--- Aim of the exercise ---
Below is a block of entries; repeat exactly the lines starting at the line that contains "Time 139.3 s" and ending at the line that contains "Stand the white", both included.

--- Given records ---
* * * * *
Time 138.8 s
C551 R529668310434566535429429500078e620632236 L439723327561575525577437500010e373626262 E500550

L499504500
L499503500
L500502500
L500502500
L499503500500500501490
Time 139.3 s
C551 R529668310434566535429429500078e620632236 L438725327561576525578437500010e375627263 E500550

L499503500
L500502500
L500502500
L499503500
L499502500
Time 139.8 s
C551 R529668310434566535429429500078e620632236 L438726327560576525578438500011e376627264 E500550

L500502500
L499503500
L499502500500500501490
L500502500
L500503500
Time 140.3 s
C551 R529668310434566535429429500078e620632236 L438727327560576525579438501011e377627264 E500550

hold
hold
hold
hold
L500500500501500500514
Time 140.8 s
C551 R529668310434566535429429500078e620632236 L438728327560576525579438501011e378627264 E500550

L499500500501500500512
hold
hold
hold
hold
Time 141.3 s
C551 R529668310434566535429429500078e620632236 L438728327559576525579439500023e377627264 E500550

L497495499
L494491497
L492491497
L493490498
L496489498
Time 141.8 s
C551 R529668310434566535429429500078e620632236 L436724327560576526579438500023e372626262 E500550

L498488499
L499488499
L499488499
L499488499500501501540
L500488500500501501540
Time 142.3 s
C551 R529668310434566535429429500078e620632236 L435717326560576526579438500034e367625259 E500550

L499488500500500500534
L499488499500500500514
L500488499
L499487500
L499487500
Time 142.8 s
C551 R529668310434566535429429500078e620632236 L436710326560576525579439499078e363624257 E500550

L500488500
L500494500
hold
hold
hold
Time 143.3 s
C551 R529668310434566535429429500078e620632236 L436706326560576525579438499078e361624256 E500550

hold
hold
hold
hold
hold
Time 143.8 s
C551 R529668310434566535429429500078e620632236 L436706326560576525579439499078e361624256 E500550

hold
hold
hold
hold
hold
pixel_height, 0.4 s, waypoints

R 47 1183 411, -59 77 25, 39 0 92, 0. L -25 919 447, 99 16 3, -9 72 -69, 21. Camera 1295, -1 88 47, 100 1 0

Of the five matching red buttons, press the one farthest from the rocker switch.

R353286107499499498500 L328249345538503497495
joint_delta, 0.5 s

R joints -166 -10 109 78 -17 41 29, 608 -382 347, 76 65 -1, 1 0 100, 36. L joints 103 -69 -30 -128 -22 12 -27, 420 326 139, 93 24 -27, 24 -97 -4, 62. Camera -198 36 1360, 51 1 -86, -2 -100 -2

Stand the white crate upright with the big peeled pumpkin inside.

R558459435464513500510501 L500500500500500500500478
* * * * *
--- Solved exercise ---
Time 139.3 s
C551 R529668310434566535429429500078e620632236 L438725327561576525578437500010e375627263 E500550

L499503500
L500502500
L500502500
L499503500
L499502500
Time 139.8 s
C551 R529668310434566535429429500078e620632236 L438726327560576525578438500011e376627264 E500550

L500502500
L499503500
L499502500500500501490
L500502500
L500503500
Time 140.3 s
C551 R529668310434566535429429500078e620632236 L438727327560576525579438501011e377627264 E500550

hold
hold
hold
hold
L500500500501500500514
Time 140.8 s
C551 R529668310434566535429429500078e620632236 L438728327560576525579438501011e378627264 E500550

L499500500501500500512
hold
hold
hold
hold
Time 141.3 s
C551 R529668310434566535429429500078e620632236 L438728327559576525579439500023e377627264 E500550

L497495499
L494491497
L492491497
L493490498
L496489498
Time 141.8 s
C551 R529668310434566535429429500078e620632236 L436724327560576526579438500023e372626262 E500550

L498488499
L499488499
L499488499
L499488499500501501540
L500488500500501501540
Time 142.3 s
C551 R529668310434566535429429500078e620632236 L435717326560576526579438500034e367625259 E500550

L499488500500500500534
L499488499500500500514
L500488499
L499487500
L499487500
Time 142.8 s
C551 R529668310434566535429429500078e620632236 L436710326560576525579439499078e363624257 E500550

L500488500
L500494500
hold
hold
hold
Time 143.3 s
C551 R529668310434566535429429500078e620632236 L436706326560576525579438499078e361624256 E500550

hold
hold
hold
hold
hold
Time 143.8 s
C551 R529668310434566535429429500078e620632236 L436706326560576525579439499078e361624256 E500550

hold
hold
hold
hold
hold
pixel_height, 0.4 s, waypoints

R 47 1183 411, -59 77 25, 39 0 92, 0. L -25 919 447, 99 16 3, -9 72 -69, 21. Camera 1295, -1 88 47, 100 1 0

Of the five matching red buttons, press the one farthest from the rocker switch.

R353286107499499498500 L328249345538503497495
joint_delta, 0.5 s

R joints -166 -10 109 78 -17 41 29, 608 -382 347, 76 65 -1, 1 0 100, 36. L joints 103 -69 -30 -128 -22 12 -27, 420 326 139, 93 24 -27, 24 -97 -4, 62. Camera -198 36 1360, 51 1 -86, -2 -100 -2

Stand the white crate upright with the big peeled pumpkin inside.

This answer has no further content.